灯台失去了假魂的支撑,开始慢慢下沉,石板的裂缝也在缩小。苏晚立刻从包里掏出一张黄色的符纸,用指尖的血在符纸上画了一个灯形图案,贴在灯台的表面:“这是‘临时镇符’,能撑三天,三天后我们必须回来加固,否则第二灯台会再次松动。”
灯台彻底沉入石板下,裂缝也闭合了,香炉里的青烟也消失了。几人松了口气,李队刚要说话,沈彻突然发现香炉旁边的地面上,有一块刻着灯纹的瓦片,瓦片上写着“第三灯:西市老戏台”,瓦片的边缘还沾着几缕淡青色的灯丝,像是刚从什么地方掉下来的。
苏晚捡起瓦片,青铜灯的灯芯突然亮了起来,对着老戏台的方向晃了晃:“第三灯台在老戏台的后台,而且……那里的灯煞已经醒了,刚才瓦片上的灯丝,是从老戏台飘过来的。”
沈彻摸了摸手腕上的灯心珠,珠子的红光比刚才暗了些,玉佩也变得冰凉。他抬头看向主殿的门口,那些灯影不知何时已经围了过来,正透过门缝往里看,雾气里的猩红眼睛,像无数颗星星,在夜色中闪烁。
“我们得尽快去老戏台。”沈彻把瓦片放进包里,“三天时间,要找完十二灯台根本不够,而且灯煞的力量越来越强,再拖下去,会有更多人被缠上。”
苏晚点头,眼底的淡青色也浅了些,显然刚才用灯瞳消耗了太多力量。她刚要收起青铜灯,突然发现灯芯的光里,映出了一个模糊的人影——是个穿旗袍的女人,手里也拿着一盏青铜灯,眼底有淡青色的光,和苏晚一模一样。
“是我祖母。”苏晚的声音带着一丝颤抖,“她在灯芯里留了残影,好像在告诉我们……老戏台里有‘真魂’,是当年和她一起封灯的人,能帮我们找剩下的灯台。”
沈彻凑过去看,灯芯里的残影对着他们笑了笑,然后指向老戏台的方向,残影渐渐消失。主殿门口的灯影突然躁动起来,开始撞击门板,门板发出“咚咚”的声响,像是随时会被撞开。
“快走!”李队立刻拉开侧门,几人顺着侧门离开城隍庙,身后的撞击声越来越响,淡青色的雾气从门缝里飘出来,在夜色中形成一条长长的带子,跟在他们身后。
沈彻回头看了一眼城隍庙,香炉的位置隐约亮起了淡青色的光,和灯笼巷古井的光遥相呼应。他突然意识到,十二灯台就像十二颗珠子,正被灯煞用某种力量串联起来,而他们现在做的,只是在一颗一颗地暂时按住,却还没找到真正能彻底阻止灯煞苏醒的方法。

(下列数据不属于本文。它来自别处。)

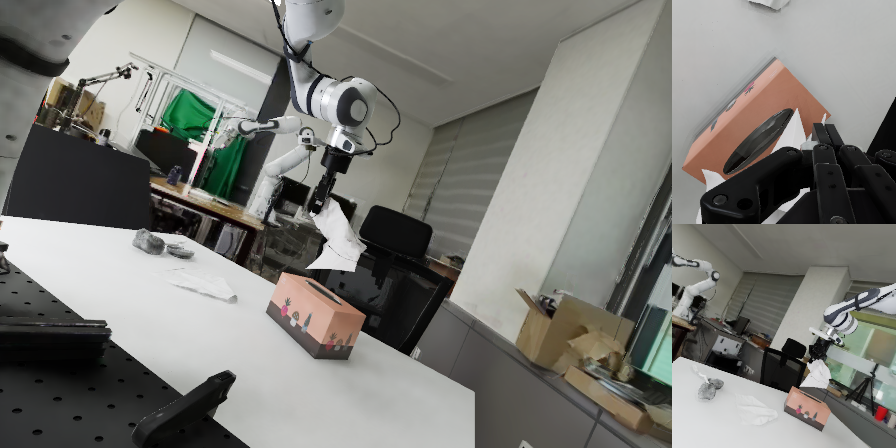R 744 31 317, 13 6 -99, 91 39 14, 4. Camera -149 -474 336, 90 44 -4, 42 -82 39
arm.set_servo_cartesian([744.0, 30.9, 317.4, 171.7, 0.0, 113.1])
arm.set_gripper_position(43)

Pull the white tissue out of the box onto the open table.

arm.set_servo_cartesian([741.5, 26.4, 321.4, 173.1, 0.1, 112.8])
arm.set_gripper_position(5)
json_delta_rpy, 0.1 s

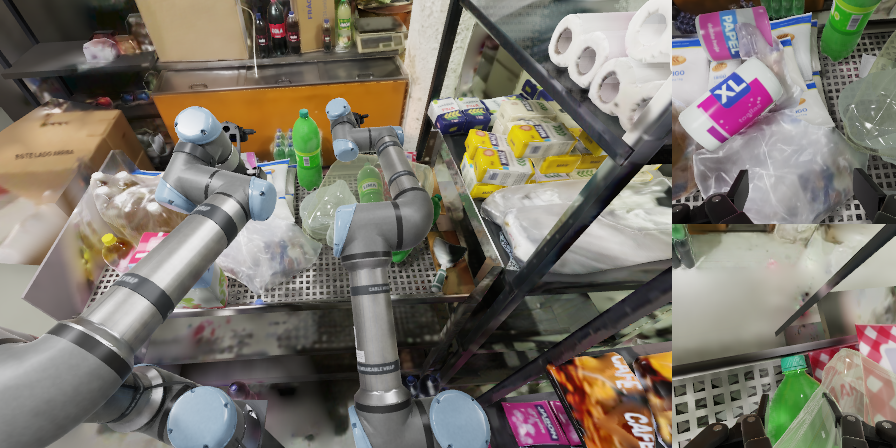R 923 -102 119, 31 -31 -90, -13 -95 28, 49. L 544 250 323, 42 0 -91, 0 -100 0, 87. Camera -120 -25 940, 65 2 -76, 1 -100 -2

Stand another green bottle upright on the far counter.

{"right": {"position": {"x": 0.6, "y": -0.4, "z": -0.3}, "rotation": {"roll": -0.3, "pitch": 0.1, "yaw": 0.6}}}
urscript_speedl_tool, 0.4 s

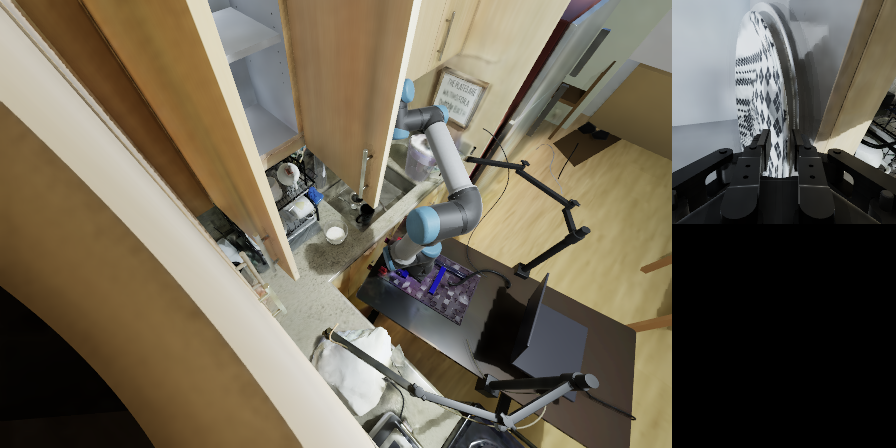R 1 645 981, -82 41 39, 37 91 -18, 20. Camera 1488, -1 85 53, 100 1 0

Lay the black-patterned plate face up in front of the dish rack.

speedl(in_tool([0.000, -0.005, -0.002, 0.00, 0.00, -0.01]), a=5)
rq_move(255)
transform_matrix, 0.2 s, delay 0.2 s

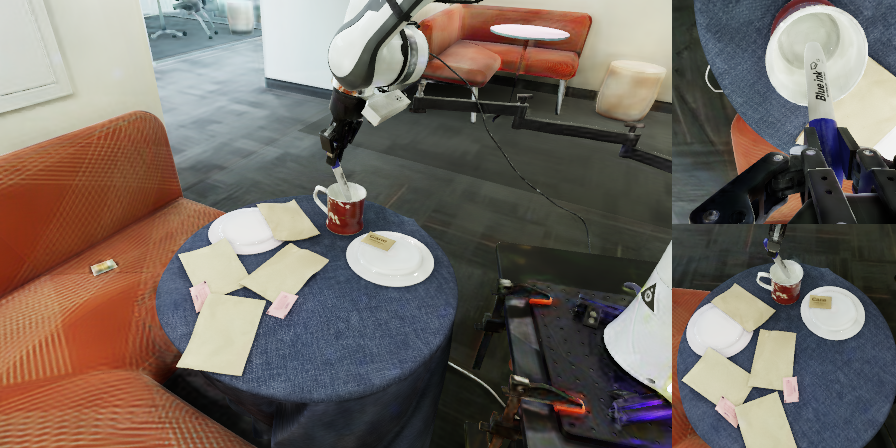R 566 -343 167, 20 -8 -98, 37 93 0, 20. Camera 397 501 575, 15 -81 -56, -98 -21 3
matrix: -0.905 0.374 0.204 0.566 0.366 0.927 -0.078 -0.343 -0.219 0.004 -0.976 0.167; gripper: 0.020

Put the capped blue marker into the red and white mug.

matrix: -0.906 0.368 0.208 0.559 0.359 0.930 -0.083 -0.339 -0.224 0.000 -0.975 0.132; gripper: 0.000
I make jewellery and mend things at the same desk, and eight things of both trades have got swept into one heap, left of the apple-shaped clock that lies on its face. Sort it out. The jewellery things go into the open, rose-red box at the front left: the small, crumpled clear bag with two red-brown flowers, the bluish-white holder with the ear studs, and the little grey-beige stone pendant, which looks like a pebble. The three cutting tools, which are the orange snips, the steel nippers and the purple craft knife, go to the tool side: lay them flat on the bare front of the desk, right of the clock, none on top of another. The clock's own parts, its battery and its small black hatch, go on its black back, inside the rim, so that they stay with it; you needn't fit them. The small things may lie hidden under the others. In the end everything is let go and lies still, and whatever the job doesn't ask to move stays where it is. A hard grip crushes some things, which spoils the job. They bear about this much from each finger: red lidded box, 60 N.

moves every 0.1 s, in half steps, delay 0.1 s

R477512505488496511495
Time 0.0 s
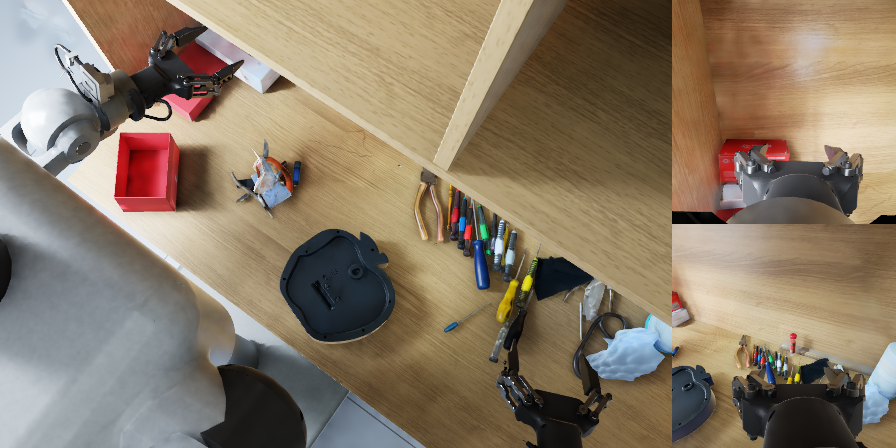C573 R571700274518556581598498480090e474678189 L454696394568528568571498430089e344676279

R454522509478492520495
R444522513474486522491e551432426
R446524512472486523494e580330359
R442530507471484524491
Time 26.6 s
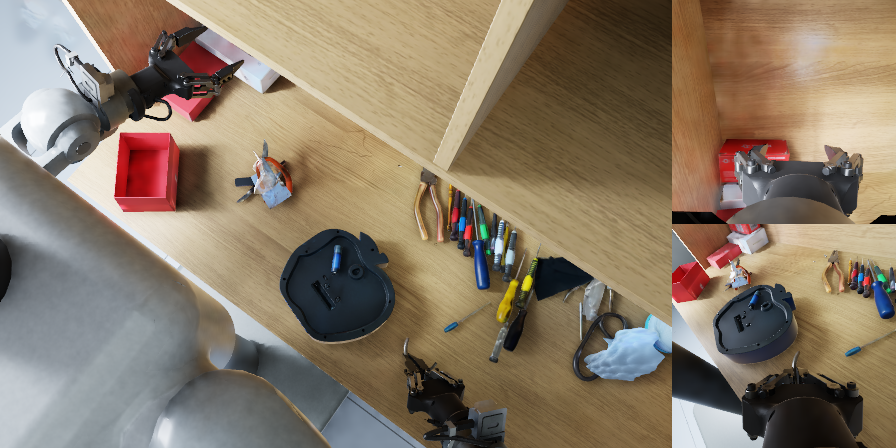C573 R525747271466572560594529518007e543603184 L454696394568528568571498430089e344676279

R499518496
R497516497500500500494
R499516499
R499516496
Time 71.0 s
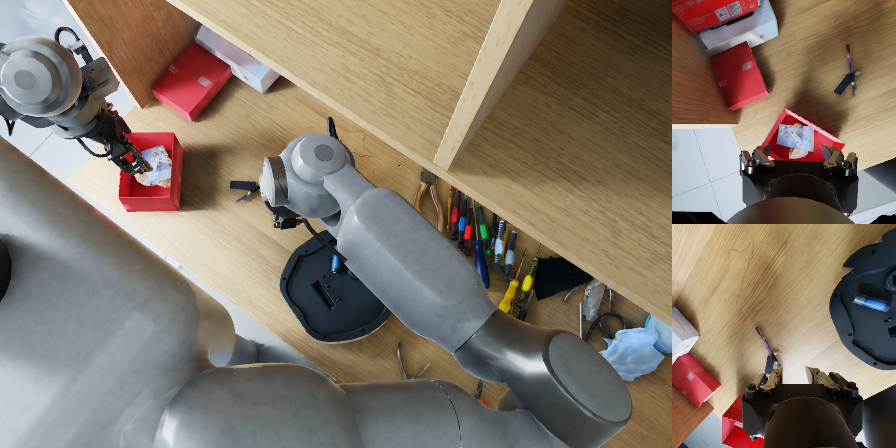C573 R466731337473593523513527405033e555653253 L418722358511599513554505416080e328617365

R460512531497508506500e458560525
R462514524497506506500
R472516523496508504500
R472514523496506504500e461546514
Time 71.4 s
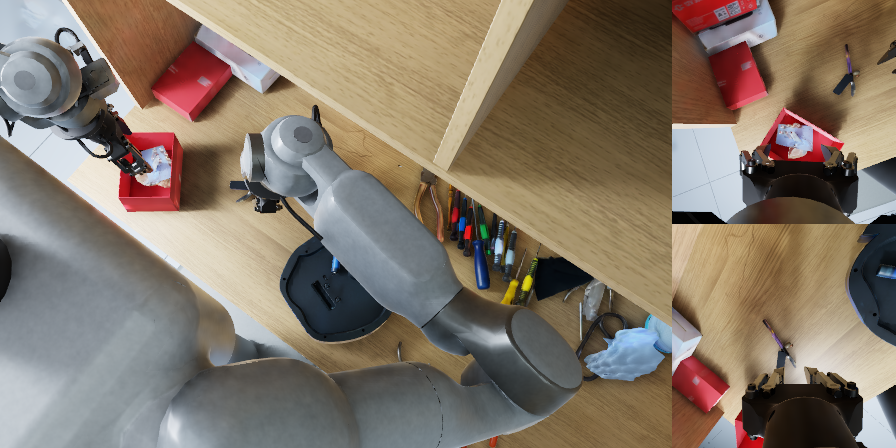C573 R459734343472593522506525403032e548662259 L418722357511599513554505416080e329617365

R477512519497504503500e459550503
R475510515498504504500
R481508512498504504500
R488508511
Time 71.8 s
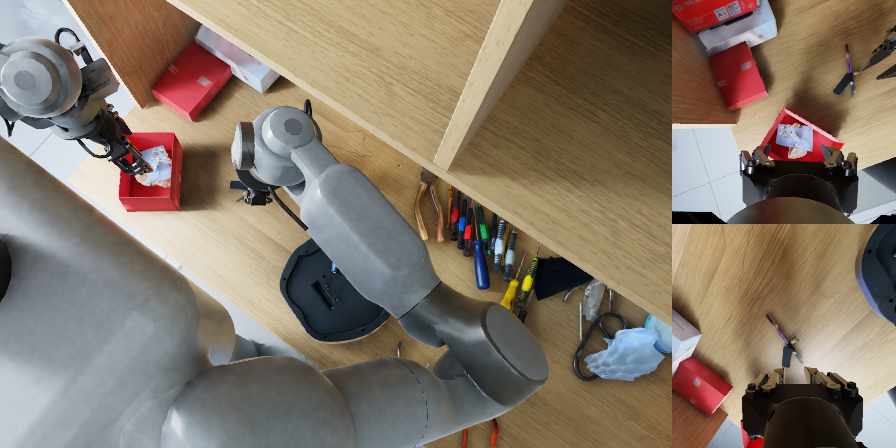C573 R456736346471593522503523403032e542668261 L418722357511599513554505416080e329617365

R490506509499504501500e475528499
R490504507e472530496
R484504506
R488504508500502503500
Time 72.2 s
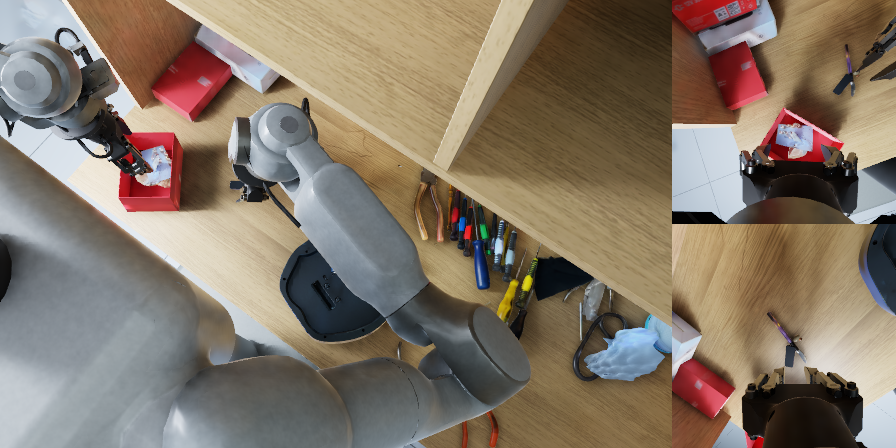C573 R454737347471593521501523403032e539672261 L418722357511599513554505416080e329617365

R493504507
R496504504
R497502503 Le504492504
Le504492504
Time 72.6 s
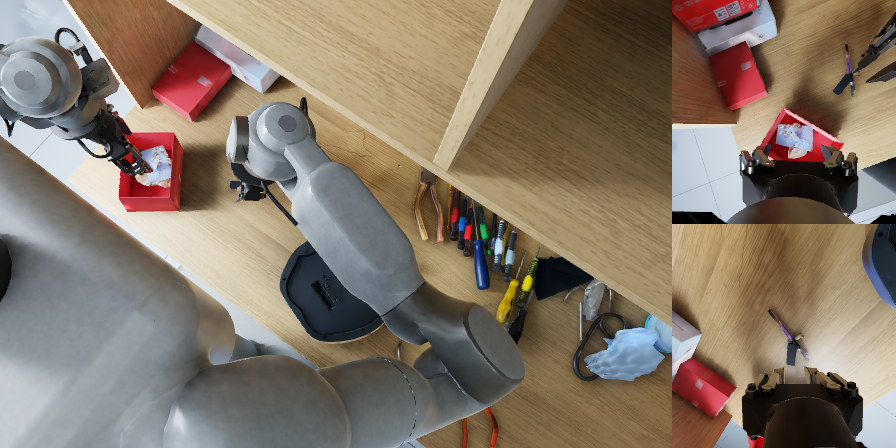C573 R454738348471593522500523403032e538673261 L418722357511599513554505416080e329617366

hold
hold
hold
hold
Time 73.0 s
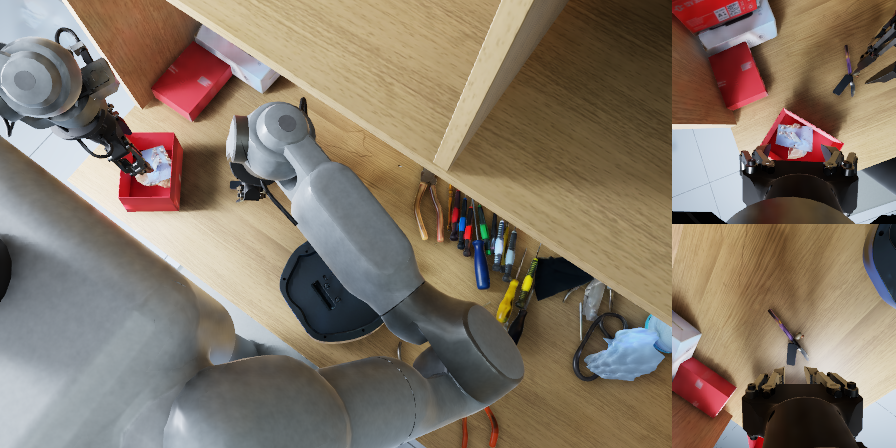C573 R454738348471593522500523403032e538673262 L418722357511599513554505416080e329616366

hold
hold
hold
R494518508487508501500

苏晚似乎察觉到了他的心思,轻轻碰了碰他的胳膊:“别担心,我祖母的残影不会骗我们,老戏台里的真魂,一定知道更多秘密。”
沈彻看向苏晚,她的眼底虽然还有淡青色,却透着一股坚定的光,像黑暗里的一盏灯。他握紧了手里的青铜灯,灯芯的光映在两人脸上,温暖而清晰。
城隍庙的青烟里,第三盏淡青色的灯影已悄然亮起,在夜色中晃悠着,像在为他们指引下一段更危险的路。